Sadly, for a very few people, that will be true. But just a few lines below this headline, Karen talks about what happened next, and it’s one most uplifting things I’ve ever read: Instead, she walked to the nearest pub, ordered chips and a hot chocolate with rum. Then “I took my journal out and decided that I wanted to live. I started to write about the things I wanted to do. That was the lowest point but also the highest point – it brought me back from the brink.”
There it is: the complexity of perimenopause, which most definitely wreaks havoc on our mental health, and can tip it over the edge when coupled with the sort of multiple blows that often happen at midlife. But the entire story is about a range of women having various forms of their own personal dark night of the soul, and then rising from the ashes in the most fantastic ways. Hard times are a big part of who we are, and midlife by its very nature is a virtual bullseye for hard times. Would it have been easier if we'd all had HRT or known what was happening to our hormones? Sure, and the whole reason Karen, myself and the other women in the article do the work that we do is so the people who come behind us have this information.

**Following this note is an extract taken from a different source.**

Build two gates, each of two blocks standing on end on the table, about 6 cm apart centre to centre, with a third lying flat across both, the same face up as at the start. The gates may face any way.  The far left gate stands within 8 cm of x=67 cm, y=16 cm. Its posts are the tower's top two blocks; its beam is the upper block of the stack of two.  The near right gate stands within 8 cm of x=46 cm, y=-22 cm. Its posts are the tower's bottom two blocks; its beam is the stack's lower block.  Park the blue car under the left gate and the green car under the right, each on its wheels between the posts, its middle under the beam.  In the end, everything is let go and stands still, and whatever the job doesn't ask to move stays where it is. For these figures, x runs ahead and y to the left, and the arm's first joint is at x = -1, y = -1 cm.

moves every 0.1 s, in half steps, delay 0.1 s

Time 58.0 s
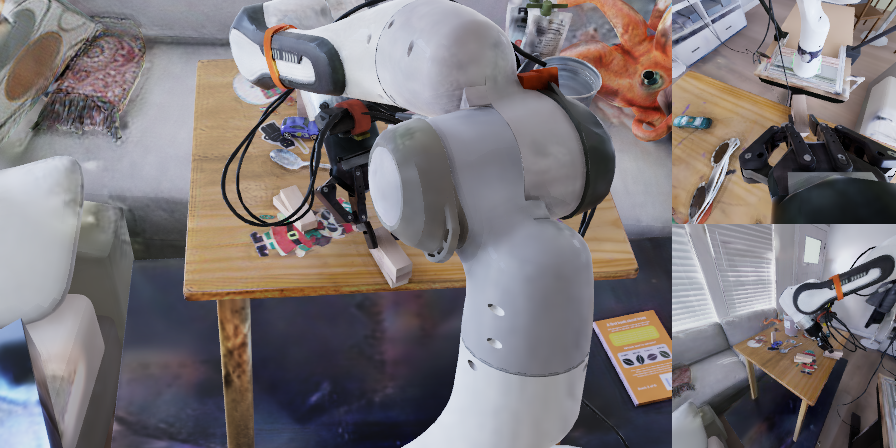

But it’s not all perimenopause. And it never has been.
I have a deadline for my contribution to Mona Eltahawy’s crowdfunded anthology Bloody Hell! And Other Stories: March 31. Now I just have to decide what to write and write it, and not get twisted up by the fact that this essay will be in a very important book alongside many incredible people I admire. One thing I’m delighted about is that this is a time when we can go deep. As Mona has written, menopause is about much more than “to go on hormone replacement therapy or not and ‘how to lose menopause belly’.” I can’t wait and I’m terrified all at the same time.

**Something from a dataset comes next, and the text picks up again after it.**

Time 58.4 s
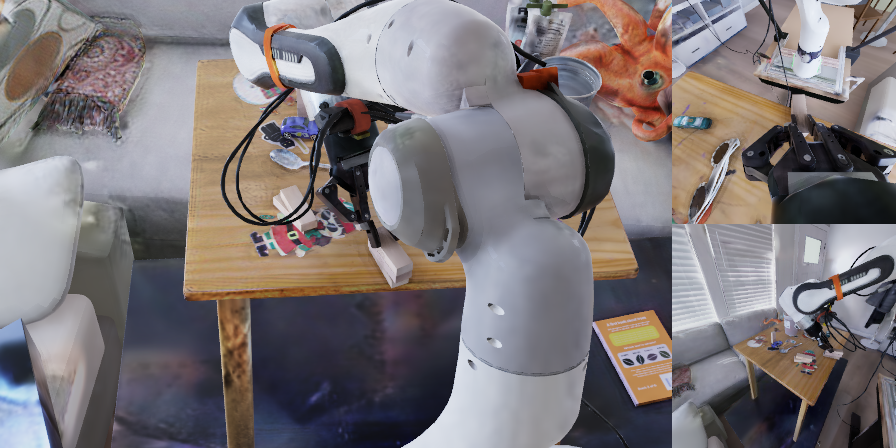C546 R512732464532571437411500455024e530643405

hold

Click, watch, listen, follow, read...
• What color is your urine? Best headline for a great piece about later-in-life sex and UTIs Oldster
• Check out their top 4 takeaways at the end: Scientists Share 8 Recent Trends in Longevity Research Insight Tracker
• Who’s Getting Rich off Menopause? featuring Slate Money co-host Emily Peck and New York Times writer Amy Larocca talking about the current “menopause gold rush”, the problem with ‘get back to myself’ and what is really at the heart of it all: mortality The Waves podcast
• Why Strength Training is Essential Through Menopause and Beyond Mindbodygreen
• Jennifer Crichton writes eloquently about an unexpected Meno-interlude (aka writer’s block) The Flock
• “… my ability to have a child is leaving me. But I don't agree that that's what fertile means, I don't agree that that's what woman means…" Tracee Ellis Ross digs deep on some not-often-explored aspects of perimenopause We Can Do Hard Things podcast
• What Is Menopause Like for Women of Color? Tell your stories… New York Times
Editor’s note
One of the people I’ve had the pleasure of connecting with through this platform is Nina Lorez Collins, founder of The Woolfer, which was acquired last summer by Revel. Rough news this week that Revel is closing, unable to get funding at a pivotal juncture, despite a truly phenomenal combined run. Nina’s midlife baby reached 35,000 members, 600+ events per month, and so many more accomplishments than that. I’m in awe of her drive to connect women and create amazing midlife content. And I can’t wait to see what she does next.
This just in: Revel member Dale Pollekoff is hosting the Finding Female Friends Past Fifty group on MeetUp and welcomes any Revel member to join her there, while Jenn English has organized the virtual series Revel Womxn Moving Forward Together for the end of this month.